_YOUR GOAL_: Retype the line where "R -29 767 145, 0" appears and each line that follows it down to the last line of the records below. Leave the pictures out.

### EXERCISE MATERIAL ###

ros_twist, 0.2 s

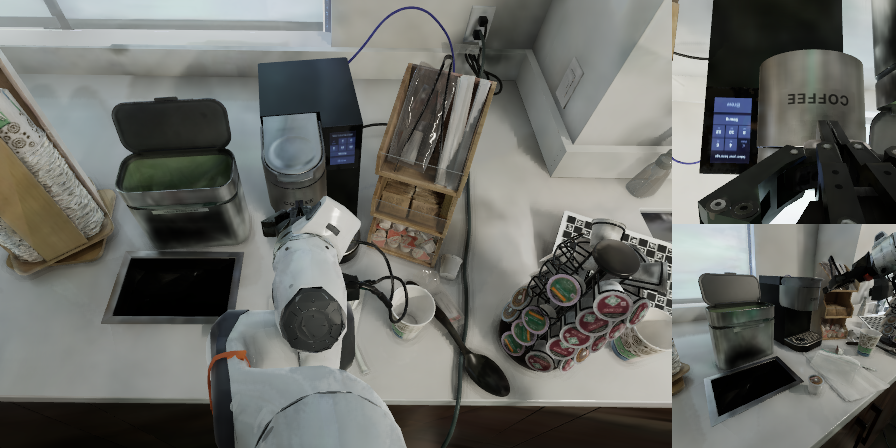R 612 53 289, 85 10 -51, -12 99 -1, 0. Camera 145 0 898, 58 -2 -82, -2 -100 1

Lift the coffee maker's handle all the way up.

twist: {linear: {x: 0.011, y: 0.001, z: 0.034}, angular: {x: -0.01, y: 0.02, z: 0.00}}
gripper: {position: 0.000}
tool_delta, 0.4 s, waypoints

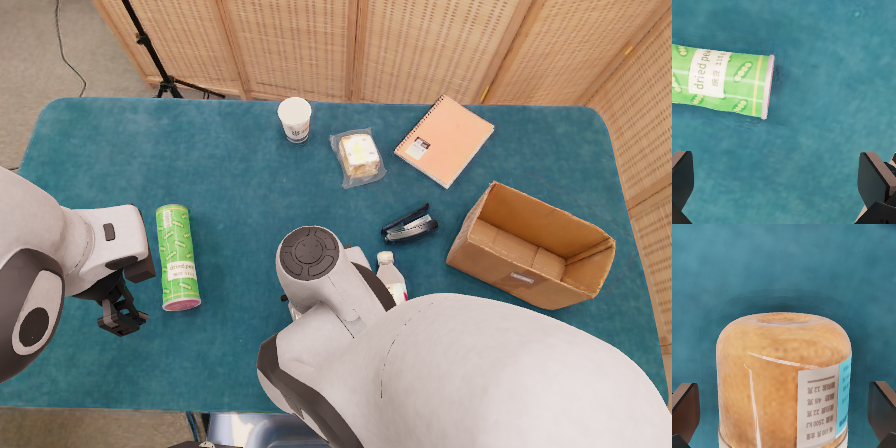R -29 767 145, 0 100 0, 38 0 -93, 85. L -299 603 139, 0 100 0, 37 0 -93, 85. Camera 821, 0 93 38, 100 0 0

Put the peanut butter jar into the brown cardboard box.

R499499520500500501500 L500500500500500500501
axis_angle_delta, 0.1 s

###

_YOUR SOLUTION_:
R -29 767 145, 0 100 0, 38 0 -93, 85. L -299 603 139, 0 100 0, 37 0 -93, 85. Camera 821, 0 93 38, 100 0 0

Put the peanut butter jar into the brown cardboard box.

R499499520500500501500 L500500500500500500501
axis_angle_delta, 0.1 s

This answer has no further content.